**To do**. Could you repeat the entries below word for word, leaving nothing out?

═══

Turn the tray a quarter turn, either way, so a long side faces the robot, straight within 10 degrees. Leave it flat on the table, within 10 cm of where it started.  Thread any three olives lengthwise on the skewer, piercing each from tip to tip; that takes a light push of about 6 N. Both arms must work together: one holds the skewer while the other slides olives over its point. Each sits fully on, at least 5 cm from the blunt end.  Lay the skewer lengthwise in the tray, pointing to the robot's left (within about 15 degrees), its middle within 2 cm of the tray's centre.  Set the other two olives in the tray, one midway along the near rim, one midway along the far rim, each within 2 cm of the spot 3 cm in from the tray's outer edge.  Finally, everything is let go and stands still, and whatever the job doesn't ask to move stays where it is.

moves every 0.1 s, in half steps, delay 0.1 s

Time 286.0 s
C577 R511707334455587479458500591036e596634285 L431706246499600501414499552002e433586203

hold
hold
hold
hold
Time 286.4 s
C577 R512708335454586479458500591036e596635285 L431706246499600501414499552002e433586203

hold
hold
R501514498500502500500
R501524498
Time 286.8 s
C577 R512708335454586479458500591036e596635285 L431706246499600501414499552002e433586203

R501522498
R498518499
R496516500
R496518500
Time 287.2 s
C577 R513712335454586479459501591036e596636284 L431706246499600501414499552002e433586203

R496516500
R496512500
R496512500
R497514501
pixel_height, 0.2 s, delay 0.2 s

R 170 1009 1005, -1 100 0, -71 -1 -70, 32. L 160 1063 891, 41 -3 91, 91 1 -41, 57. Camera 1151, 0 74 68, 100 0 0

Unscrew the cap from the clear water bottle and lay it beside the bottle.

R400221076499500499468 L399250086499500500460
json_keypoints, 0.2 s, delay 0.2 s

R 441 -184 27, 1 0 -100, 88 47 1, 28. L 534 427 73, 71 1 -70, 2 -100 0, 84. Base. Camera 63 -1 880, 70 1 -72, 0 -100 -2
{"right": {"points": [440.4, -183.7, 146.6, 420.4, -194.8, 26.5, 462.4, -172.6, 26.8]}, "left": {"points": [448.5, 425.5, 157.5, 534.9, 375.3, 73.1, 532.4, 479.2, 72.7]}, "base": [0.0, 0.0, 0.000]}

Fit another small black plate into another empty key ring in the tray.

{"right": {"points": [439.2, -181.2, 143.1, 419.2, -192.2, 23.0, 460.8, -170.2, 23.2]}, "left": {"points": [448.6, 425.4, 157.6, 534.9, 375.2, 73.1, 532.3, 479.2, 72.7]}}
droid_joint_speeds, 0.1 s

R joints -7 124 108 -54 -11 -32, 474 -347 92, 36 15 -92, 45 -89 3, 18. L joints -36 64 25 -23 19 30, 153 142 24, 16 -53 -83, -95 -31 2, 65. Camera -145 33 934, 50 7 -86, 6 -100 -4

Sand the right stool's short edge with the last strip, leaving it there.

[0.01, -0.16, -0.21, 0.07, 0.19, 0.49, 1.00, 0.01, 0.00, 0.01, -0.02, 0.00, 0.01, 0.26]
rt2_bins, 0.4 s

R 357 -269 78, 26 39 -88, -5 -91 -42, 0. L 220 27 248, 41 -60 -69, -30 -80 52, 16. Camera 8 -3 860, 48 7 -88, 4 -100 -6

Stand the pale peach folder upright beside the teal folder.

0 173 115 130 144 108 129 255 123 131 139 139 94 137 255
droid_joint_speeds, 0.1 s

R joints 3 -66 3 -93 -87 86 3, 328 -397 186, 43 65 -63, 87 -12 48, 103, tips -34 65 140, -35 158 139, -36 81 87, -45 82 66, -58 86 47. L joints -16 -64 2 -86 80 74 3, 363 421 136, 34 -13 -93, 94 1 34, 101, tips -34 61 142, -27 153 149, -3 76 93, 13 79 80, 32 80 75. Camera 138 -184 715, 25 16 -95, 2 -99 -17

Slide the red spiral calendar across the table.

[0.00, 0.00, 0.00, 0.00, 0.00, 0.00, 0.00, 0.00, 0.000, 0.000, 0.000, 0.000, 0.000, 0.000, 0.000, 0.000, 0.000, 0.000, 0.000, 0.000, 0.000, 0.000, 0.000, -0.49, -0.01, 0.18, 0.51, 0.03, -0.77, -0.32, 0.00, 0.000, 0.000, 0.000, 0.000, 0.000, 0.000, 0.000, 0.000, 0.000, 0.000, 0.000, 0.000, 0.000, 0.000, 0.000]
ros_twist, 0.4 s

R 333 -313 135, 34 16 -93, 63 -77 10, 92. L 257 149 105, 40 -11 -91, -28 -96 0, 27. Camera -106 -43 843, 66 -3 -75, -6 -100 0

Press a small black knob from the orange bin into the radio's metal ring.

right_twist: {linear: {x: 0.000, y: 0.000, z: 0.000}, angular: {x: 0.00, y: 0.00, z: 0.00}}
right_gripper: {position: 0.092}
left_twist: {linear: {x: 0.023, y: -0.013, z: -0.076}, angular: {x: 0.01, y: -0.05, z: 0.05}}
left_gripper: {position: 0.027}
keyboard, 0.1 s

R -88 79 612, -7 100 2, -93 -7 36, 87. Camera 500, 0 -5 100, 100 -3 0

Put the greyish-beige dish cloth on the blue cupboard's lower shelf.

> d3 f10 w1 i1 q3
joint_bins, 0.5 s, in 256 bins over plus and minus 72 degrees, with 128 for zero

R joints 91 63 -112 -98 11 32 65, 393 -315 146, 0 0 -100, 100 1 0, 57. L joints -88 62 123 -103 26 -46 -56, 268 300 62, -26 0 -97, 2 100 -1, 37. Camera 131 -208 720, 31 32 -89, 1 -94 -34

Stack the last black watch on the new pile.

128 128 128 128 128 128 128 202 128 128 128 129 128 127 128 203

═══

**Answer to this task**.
Turn the tray a quarter turn, either way, so a long side faces the robot, straight within 10 degrees. Leave it flat on the table, within 10 cm of where it started.  Thread any three olives lengthwise on the skewer, piercing each from tip to tip; that takes a light push of about 6 N. Both arms must work together: one holds the skewer while the other slides olives over its point. Each sits fully on, at least 5 cm from the blunt end.  Lay the skewer lengthwise in the tray, pointing to the robot's left (within about 15 degrees), its middle within 2 cm of the tray's centre.  Set the other two olives in the tray, one midway along the near rim, one midway along the far rim, each within 2 cm of the spot 3 cm in from the tray's outer edge.  Finally, everything is let go and stands still, and whatever the job doesn't ask to move stays where it is.

moves every 0.1 s, in half steps, delay 0.1 s

Time 286.0 s
C577 R511707334455587479458500591036e596634285 L431706246499600501414499552002e433586203

hold
hold
hold
hold
Time 286.4 s
C577 R512708335454586479458500591036e596635285 L431706246499600501414499552002e433586203

hold
hold
R501514498500502500500
R501524498
Time 286.8 s
C577 R512708335454586479458500591036e596635285 L431706246499600501414499552002e433586203

R501522498
R498518499
R496516500
R496518500
Time 287.2 s
C577 R513712335454586479459501591036e596636284 L431706246499600501414499552002e433586203

R496516500
R496512500
R496512500
R497514501
pixel_height, 0.2 s, delay 0.2 s

R 170 1009 1005, -1 100 0, -71 -1 -70, 32. L 160 1063 891, 41 -3 91, 91 1 -41, 57. Camera 1151, 0 74 68, 100 0 0

Unscrew the cap from the clear water bottle and lay it beside the bottle.

R400221076499500499468 L399250086499500500460
json_keypoints, 0.2 s, delay 0.2 s

R 441 -184 27, 1 0 -100, 88 47 1, 28. L 534 427 73, 71 1 -70, 2 -100 0, 84. Base. Camera 63 -1 880, 70 1 -72, 0 -100 -2
{"right": {"points": [440.4, -183.7, 146.6, 420.4, -194.8, 26.5, 462.4, -172.6, 26.8]}, "left": {"points": [448.5, 425.5, 157.5, 534.9, 375.3, 73.1, 532.4, 479.2, 72.7]}, "base": [0.0, 0.0, 0.000]}

Fit another small black plate into another empty key ring in the tray.

{"right": {"points": [439.2, -181.2, 143.1, 419.2, -192.2, 23.0, 460.8, -170.2, 23.2]}, "left": {"points": [448.6, 425.4, 157.6, 534.9, 375.2, 73.1, 532.3, 479.2, 72.7]}}
droid_joint_speeds, 0.1 s

R joints -7 124 108 -54 -11 -32, 474 -347 92, 36 15 -92, 45 -89 3, 18. L joints -36 64 25 -23 19 30, 153 142 24, 16 -53 -83, -95 -31 2, 65. Camera -145 33 934, 50 7 -86, 6 -100 -4

Sand the right stool's short edge with the last strip, leaving it there.

[0.01, -0.16, -0.21, 0.07, 0.19, 0.49, 1.00, 0.01, 0.00, 0.01, -0.02, 0.00, 0.01, 0.26]
rt2_bins, 0.4 s

R 357 -269 78, 26 39 -88, -5 -91 -42, 0. L 220 27 248, 41 -60 -69, -30 -80 52, 16. Camera 8 -3 860, 48 7 -88, 4 -100 -6

Stand the pale peach folder upright beside the teal folder.

0 173 115 130 144 108 129 255 123 131 139 139 94 137 255
droid_joint_speeds, 0.1 s

R joints 3 -66 3 -93 -87 86 3, 328 -397 186, 43 65 -63, 87 -12 48, 103, tips -34 65 140, -35 158 139, -36 81 87, -45 82 66, -58 86 47. L joints -16 -64 2 -86 80 74 3, 363 421 136, 34 -13 -93, 94 1 34, 101, tips -34 61 142, -27 153 149, -3 76 93, 13 79 80, 32 80 75. Camera 138 -184 715, 25 16 -95, 2 -99 -17

Slide the red spiral calendar across the table.

[0.00, 0.00, 0.00, 0.00, 0.00, 0.00, 0.00, 0.00, 0.000, 0.000, 0.000, 0.000, 0.000, 0.000, 0.000, 0.000, 0.000, 0.000, 0.000, 0.000, 0.000, 0.000, 0.000, -0.49, -0.01, 0.18, 0.51, 0.03, -0.77, -0.32, 0.00, 0.000, 0.000, 0.000, 0.000, 0.000, 0.000, 0.000, 0.000, 0.000, 0.000, 0.000, 0.000, 0.000, 0.000, 0.000]
ros_twist, 0.4 s

R 333 -313 135, 34 16 -93, 63 -77 10, 92. L 257 149 105, 40 -11 -91, -28 -96 0, 27. Camera -106 -43 843, 66 -3 -75, -6 -100 0

Press a small black knob from the orange bin into the radio's metal ring.

right_twist: {linear: {x: 0.000, y: 0.000, z: 0.000}, angular: {x: 0.00, y: 0.00, z: 0.00}}
right_gripper: {position: 0.092}
left_twist: {linear: {x: 0.023, y: -0.013, z: -0.076}, angular: {x: 0.01, y: -0.05, z: 0.05}}
left_gripper: {position: 0.027}
keyboard, 0.1 s

R -88 79 612, -7 100 2, -93 -7 36, 87. Camera 500, 0 -5 100, 100 -3 0

Put the greyish-beige dish cloth on the blue cupboard's lower shelf.

> d3 f10 w1 i1 q3
joint_bins, 0.5 s, in 256 bins over plus and minus 72 degrees, with 128 for zero

R joints 91 63 -112 -98 11 32 65, 393 -315 146, 0 0 -100, 100 1 0, 57. L joints -88 62 123 -103 26 -46 -56, 268 300 62, -26 0 -97, 2 100 -1, 37. Camera 131 -208 720, 31 32 -89, 1 -94 -34

Stack the last black watch on the new pile.

128 128 128 128 128 128 128 202 128 128 128 129 128 127 128 203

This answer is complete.